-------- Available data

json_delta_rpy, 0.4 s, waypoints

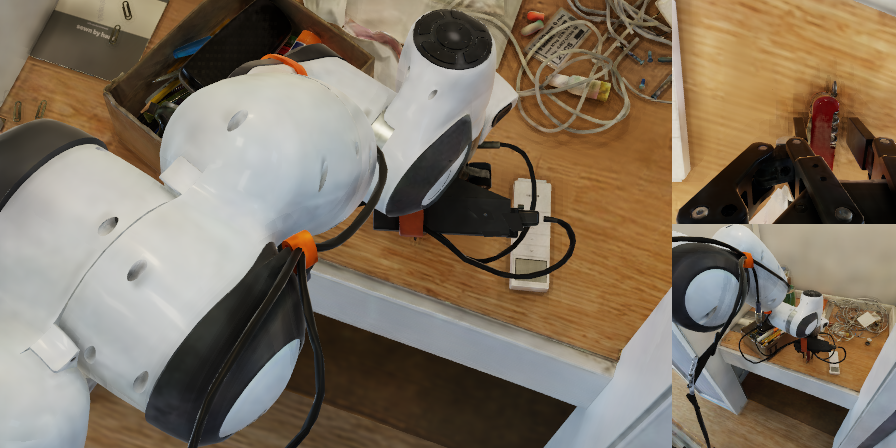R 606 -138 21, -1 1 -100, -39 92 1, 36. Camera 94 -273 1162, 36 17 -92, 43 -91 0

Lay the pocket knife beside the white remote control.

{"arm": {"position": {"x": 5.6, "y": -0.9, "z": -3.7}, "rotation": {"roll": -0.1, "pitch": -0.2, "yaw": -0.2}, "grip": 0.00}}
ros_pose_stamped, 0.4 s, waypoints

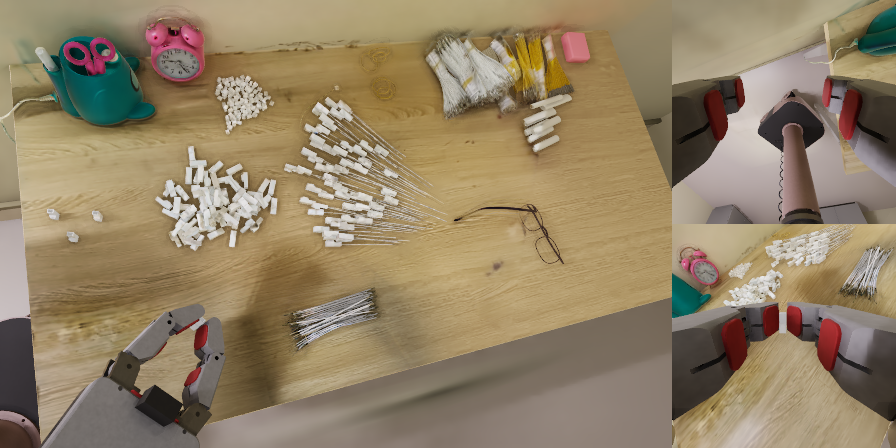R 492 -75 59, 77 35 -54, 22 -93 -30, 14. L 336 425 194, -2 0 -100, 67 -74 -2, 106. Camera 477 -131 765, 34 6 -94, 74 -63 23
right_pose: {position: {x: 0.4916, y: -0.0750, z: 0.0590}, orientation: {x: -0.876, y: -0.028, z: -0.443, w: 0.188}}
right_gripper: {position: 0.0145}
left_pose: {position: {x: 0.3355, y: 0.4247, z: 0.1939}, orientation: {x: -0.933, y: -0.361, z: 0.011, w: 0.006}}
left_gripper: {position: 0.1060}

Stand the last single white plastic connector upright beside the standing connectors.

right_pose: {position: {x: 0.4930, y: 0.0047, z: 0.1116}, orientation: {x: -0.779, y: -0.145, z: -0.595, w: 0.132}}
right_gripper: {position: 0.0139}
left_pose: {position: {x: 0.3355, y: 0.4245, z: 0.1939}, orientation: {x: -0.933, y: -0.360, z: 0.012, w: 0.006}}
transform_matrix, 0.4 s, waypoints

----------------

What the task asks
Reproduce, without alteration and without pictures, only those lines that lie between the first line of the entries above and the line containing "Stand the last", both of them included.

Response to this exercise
json_delta_rpy, 0.4 s, waypoints

R 606 -138 21, -1 1 -100, -39 92 1, 36. Camera 94 -273 1162, 36 17 -92, 43 -91 0

Lay the pocket knife beside the white remote control.

{"arm": {"position": {"x": 5.6, "y": -0.9, "z": -3.7}, "rotation": {"roll": -0.1, "pitch": -0.2, "yaw": -0.2}, "grip": 0.00}}
ros_pose_stamped, 0.4 s, waypoints

R 492 -75 59, 77 35 -54, 22 -93 -30, 14. L 336 425 194, -2 0 -100, 67 -74 -2, 106. Camera 477 -131 765, 34 6 -94, 74 -63 23
right_pose: {position: {x: 0.4916, y: -0.0750, z: 0.0590}, orientation: {x: -0.876, y: -0.028, z: -0.443, w: 0.188}}
right_gripper: {position: 0.0145}
left_pose: {position: {x: 0.3355, y: 0.4247, z: 0.1939}, orientation: {x: -0.933, y: -0.361, z: 0.011, w: 0.006}}
left_gripper: {position: 0.1060}

Stand the last single white plastic connector upright beside the standing connectors.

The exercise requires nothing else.